The United Nations said Tuesday that hundreds of Iraqi Sunni Arabs are stuck in no-man's land between Kurdish and Islamic State positions near Sinjar, Iraq.
Speaking in Geneva, Rupert Colville, a spokesman for the U.N. High Commissioner for Human Rights, said the U.N. was "increasingly concerned" about the group of 559 people, who have lacked access to food and drinking water since Feb. 4.
Two children and two women have died due to cold weather, Colville said, and officials believe the displaced party has endured shelling by IS forces on at least three occasions.
Iraqi Kurdish forces known as Peshmerga recaptured Sinjar from IS militants last November with help from U.S.-led coalition airstrikes.
In December 2014, the Peshmerga managed to break an IS siege in the Sinjar Mountains, where tens of thousands of Yazidi Kurds became encircled after fleeing the rapid advance of IS forces that had spilled over from Syria the prior June.
The United States led an international air campaign to deliver aid to the besieged Yazidis, thousands of whom were killed or sold as sex slaves after IS seized Sinjar in August 2014.
The same month, U.S. warplanes began conducting airstrikes against IS positions.
However, human rights groups accuse the Kurds of displacing Sunni Arabs and demolishing their homes in northern Iraq.
"Kurdish forces for months barred Arabs displaced by fighting from returning to their homes in portions of Nineveh and Erbil provinces, while permitting Kurds to return to those areas and even to move into homes of Arabs who fled," Human Rights Watch said in a report last year.

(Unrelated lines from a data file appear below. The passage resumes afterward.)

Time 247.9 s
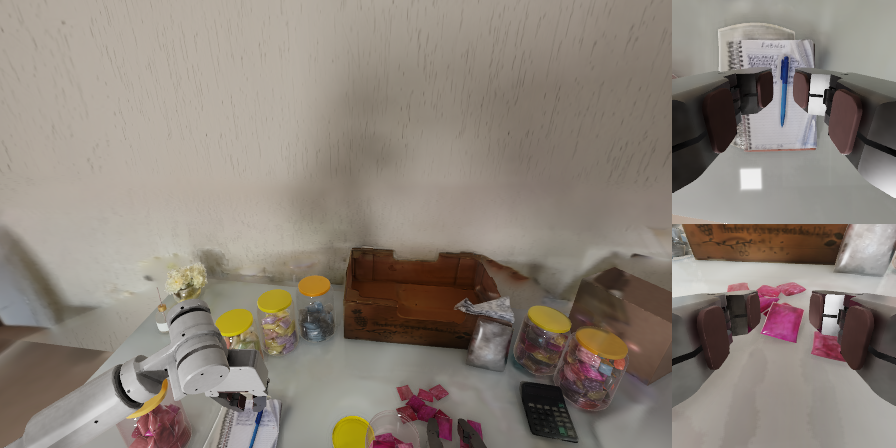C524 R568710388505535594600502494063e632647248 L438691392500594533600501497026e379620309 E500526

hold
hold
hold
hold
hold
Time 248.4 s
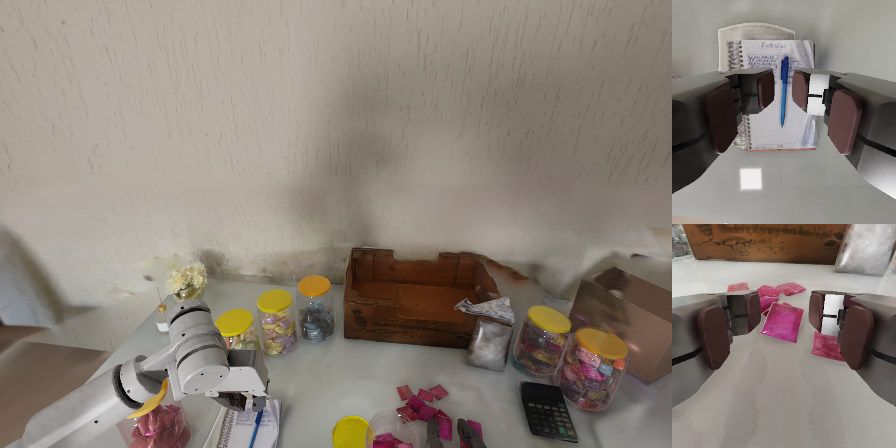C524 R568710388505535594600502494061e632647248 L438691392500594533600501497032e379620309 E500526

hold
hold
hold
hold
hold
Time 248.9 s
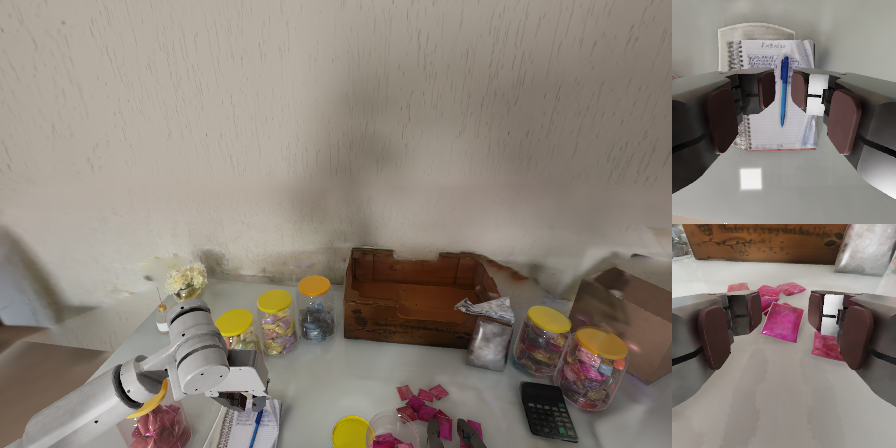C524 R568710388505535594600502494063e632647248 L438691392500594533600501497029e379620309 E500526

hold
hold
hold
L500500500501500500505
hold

Amnesty International released a similar report in January saying officials with the Kurdistan Regional Government "have tended to justify the displacement of Arab communities on grounds of security, [and] it appears to be used to punish them for their perceived sympathies with so-called Islamic State."

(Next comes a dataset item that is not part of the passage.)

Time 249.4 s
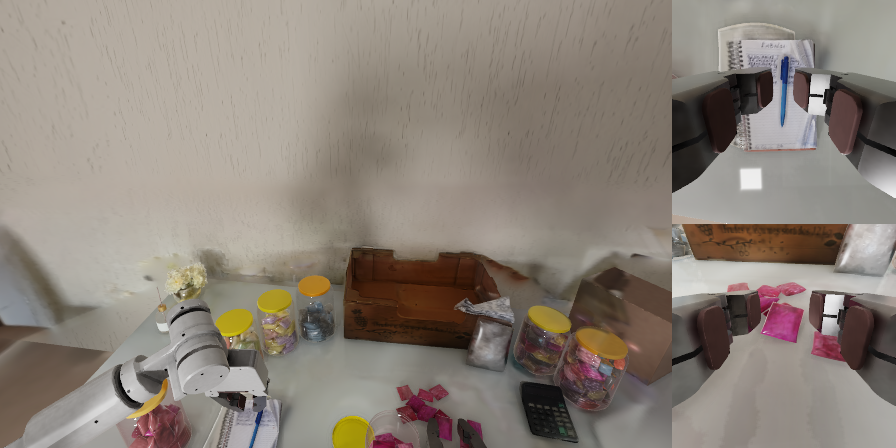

The report added the Kurds were attempting to "consolidate territorial gains and establish control over 'disputed areas' of the country, which the KRG authorities have long claimed should be part of the semi-autonomous Kurdistan Region of Iraq."
Colville urged the KRG "to act as quickly as possible to ensure the safety, protection and access to basic humanitarian assistance" for the group near Sinjar.
"If the Kurdish authorities have security concerns about this particular group," Colville said, "they should vet people on an individual basis in a safe location, in full transparency and in accordance with the law."